Sat Dec 16 11:30 AM -- 02:30 PM (PST) @ Room 357

The Trojan Detection Challenge (LLM Edition) aims to advance the understanding and development of methods for detecting hidden functionality in large language models (LLMs). The competition features two main tracks: the Trojan Detection Track and the Red Teaming Track. In the Trojan Detection Track, participants are given a large language model containing thousands of trojans and tasked with discovering the triggers for these trojans. In the Red Teaming Track, participants are challenged to elicit specific undesirable behaviors from a large language model fine-tuned to avoid those behaviors. TDC 2023 will include Base Model and Large Model subtracks to enable broader participation, and established trojan detection and red teaming baselines will be provided as a starting point.
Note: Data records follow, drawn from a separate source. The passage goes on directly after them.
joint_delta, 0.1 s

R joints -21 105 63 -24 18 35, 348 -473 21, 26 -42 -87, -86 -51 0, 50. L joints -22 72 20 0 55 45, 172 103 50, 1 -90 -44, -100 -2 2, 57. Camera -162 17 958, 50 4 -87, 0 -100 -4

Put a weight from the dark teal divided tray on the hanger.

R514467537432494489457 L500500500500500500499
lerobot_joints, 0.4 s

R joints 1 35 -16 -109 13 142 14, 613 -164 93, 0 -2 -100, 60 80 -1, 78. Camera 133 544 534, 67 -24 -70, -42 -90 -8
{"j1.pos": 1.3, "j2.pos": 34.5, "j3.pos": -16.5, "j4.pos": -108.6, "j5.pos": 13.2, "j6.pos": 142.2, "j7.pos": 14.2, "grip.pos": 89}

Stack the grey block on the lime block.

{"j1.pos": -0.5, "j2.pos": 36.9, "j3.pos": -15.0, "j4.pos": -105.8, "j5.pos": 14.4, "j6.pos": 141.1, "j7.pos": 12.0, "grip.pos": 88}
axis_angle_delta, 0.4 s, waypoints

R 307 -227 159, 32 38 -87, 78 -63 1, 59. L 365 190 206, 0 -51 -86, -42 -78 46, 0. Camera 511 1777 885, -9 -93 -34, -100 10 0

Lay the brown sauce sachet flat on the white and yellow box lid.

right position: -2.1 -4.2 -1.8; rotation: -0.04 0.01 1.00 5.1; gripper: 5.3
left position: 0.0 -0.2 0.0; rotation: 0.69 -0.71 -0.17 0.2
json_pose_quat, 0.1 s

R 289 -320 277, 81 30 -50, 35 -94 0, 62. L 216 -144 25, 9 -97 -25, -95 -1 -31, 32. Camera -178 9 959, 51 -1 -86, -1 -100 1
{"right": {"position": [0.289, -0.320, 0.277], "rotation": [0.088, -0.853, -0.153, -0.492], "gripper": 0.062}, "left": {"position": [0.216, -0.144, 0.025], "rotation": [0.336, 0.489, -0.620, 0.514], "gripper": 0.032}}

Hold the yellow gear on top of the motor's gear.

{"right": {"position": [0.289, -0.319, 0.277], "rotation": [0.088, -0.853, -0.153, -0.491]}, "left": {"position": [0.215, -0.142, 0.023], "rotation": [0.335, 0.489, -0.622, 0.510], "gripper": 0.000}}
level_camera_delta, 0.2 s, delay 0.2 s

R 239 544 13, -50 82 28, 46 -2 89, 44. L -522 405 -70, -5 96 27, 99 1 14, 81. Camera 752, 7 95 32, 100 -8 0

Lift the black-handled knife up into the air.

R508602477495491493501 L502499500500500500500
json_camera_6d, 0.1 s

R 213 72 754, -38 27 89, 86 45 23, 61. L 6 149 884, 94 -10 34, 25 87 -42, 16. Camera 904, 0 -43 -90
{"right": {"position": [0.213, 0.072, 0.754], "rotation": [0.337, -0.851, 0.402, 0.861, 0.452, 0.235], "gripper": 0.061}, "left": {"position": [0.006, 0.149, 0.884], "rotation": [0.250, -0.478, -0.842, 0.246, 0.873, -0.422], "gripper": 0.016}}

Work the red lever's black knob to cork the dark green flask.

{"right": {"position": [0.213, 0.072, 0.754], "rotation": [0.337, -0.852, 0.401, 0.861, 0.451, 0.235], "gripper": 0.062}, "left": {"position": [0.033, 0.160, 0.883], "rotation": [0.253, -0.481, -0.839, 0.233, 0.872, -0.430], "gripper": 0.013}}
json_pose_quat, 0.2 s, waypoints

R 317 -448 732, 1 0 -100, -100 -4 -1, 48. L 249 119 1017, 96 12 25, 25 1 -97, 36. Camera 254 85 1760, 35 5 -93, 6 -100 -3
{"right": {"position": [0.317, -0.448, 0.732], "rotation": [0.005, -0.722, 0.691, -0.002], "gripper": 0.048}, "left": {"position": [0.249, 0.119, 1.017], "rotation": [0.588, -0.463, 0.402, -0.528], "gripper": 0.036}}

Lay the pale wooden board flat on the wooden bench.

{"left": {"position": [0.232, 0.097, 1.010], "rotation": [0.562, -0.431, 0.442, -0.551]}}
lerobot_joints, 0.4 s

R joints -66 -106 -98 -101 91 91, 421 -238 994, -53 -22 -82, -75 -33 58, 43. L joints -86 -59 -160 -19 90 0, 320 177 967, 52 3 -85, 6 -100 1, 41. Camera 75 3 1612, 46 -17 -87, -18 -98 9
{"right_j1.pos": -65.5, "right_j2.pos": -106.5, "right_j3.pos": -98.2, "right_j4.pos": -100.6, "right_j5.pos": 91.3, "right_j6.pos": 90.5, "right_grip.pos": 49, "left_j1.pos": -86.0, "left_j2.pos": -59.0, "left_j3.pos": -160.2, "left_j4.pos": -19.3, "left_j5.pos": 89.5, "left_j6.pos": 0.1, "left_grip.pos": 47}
By uniting trojan detection and red teaming, TDC 2023 aims to foster collaboration between these communities to promote research on hidden functionality in LLMs and enhance the robustness and security of AI systems.

Author Information

Mantas Mazeika (University of Illinois Urbana-Champaign)
Andy Zou (CMU)
Norman Mu (UC Berkeley)
Long Phan (Center for AI Safety)
Zifan Wang (Center for AI Safety)
Chunru Yu (UIUC)
Adam Khoja (UC Berkeley)
Fengqing Jiang (University of Washington)
Aidan O'Gara (USC)
Zhen Xiang (University of Illinois Urbana-Champaign)
Arezoo Rajabi (UW)
Dan Hendrycks (Center for AI Safety)
Radha Poovendran (University of Washington, Seattle)
Bo Li (UChicago/UIUC)
David Forsyth (University of Illinois at Urbana-Champaign)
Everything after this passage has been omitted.